Monday, June 20, 2011

Gotta Laugh

Somebody probably just farted.
Wasn't me.
One of the therapists who has helped our family used to exhort us to, "Find the funny!" It was his way of saying how important it is to be able to laugh in life.

This is especially true if you have any Eeyore tendencies. Or Rabbit, Kanga, or Piglet tendencies for that matter. (Poohs, Tiggers and Owls seem to be okay as they are. Especially Tiggers.)

But I knew long before that that humour was very important to me. It has long been one of the most attractive traits in anyone I work with or, oh, marry.

My dad started it all.

His favourite weapon in the battle of laughter was fun with words. This included mispronunciations of common words. I've already told you about co-inky-dink, but there was also kuh-niff-ee for knife, and mercy buckets for merci beaucoup. Okay, so he wasn't exactly David Letterman, but he kept us laughing and that's what mattered.

He also introduced the more challenging game of Puns-Around-the-Table where dad and my four brothers would see who could top the previous person's pun the fastest. I chimed in when I could, but my brother Andy almost invariably won those battles.

It left a lasting legacy: love and laughter go together like diarrhea and toilet paper. You could undoubtedly have one without the other, but ... they're SO much better together.

I can't imagine going on a vacation with someone who couldn't laugh at a calamity. Vacations are fraught with potential for disaster!
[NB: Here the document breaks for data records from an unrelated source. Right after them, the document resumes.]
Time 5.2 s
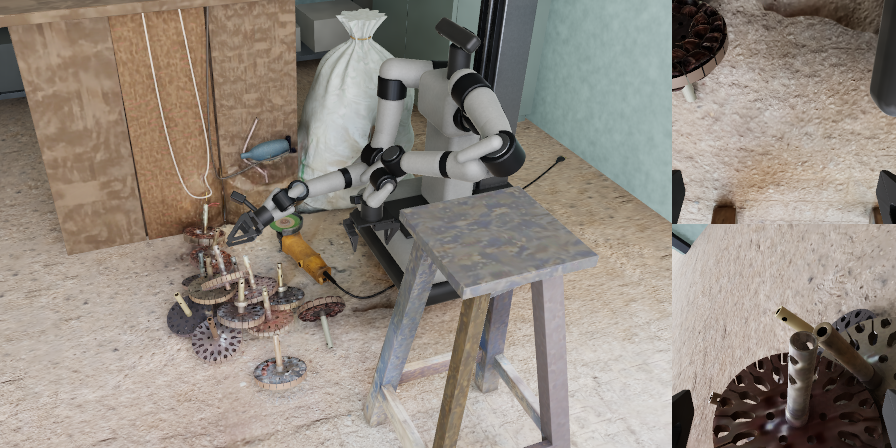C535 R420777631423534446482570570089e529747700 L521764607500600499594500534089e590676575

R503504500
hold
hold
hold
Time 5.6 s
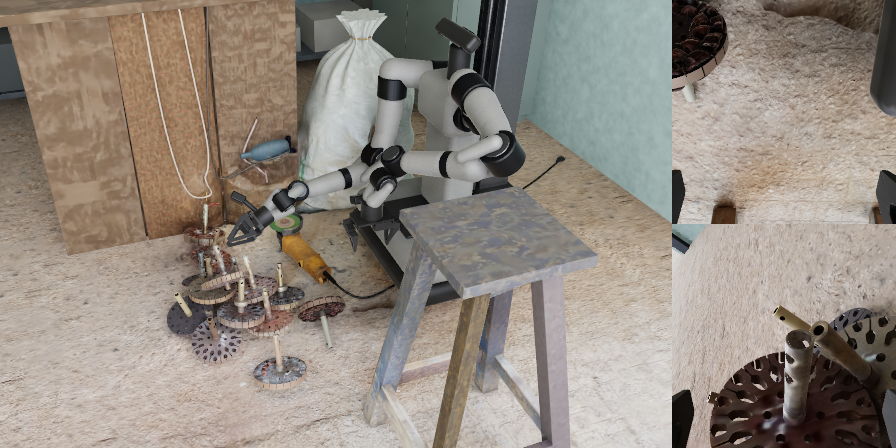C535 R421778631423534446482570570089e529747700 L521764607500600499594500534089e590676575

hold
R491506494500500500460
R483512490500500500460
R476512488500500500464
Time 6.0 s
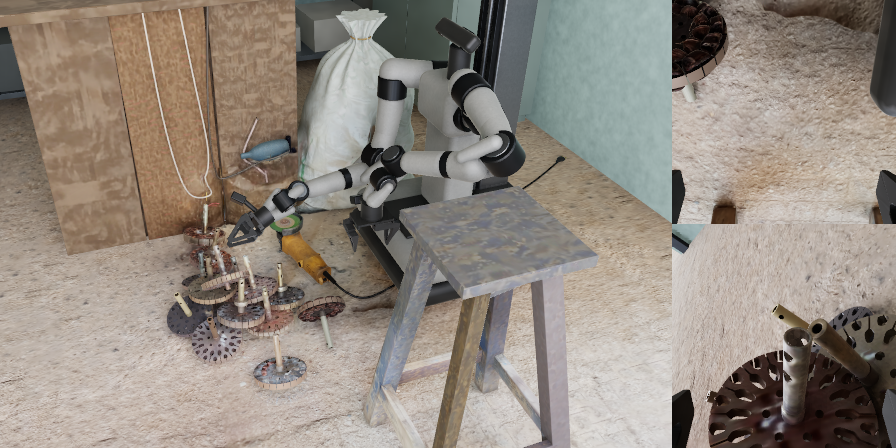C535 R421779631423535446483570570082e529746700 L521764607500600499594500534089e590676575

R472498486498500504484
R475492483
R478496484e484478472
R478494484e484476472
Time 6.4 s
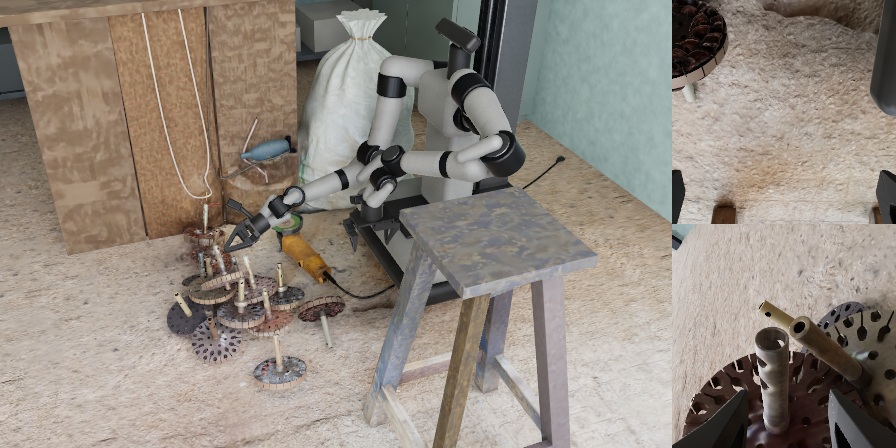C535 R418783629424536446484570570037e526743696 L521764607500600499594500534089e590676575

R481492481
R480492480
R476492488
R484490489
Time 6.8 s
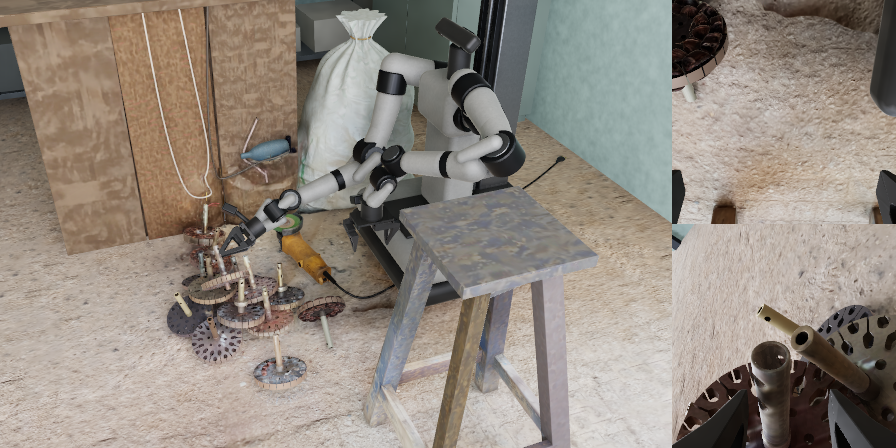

Or having children with someone who didn't see the lighter side of bleeding nipples, diarrhea down your shirt (from the infant perched on your shoulders), projectile vomit (from toddlers or pregnant wife), and even 2:00 a.m. calls from the police. [Took a while before we laughed at that last one.]

And I have to say, at my age? Sharing a bed with someone who couldn't laugh - or make me laugh - or join me in laughter - while, um, fluffing the pillows ... THAT would be sad at the least and humiliating at the worst.


[I realize this is late for Father's Day. My dad, who died of a heart attack in 1990, has been on my mind all week, but I didn't think I had anything particular to say about him. I was wrong.]

[Plus, I didn't even start this post consciously thinking about my father. I was thinking about laughter and how I have worked with some people who don't seem capable of genuine laughter, and I find them very difficult to get along with.]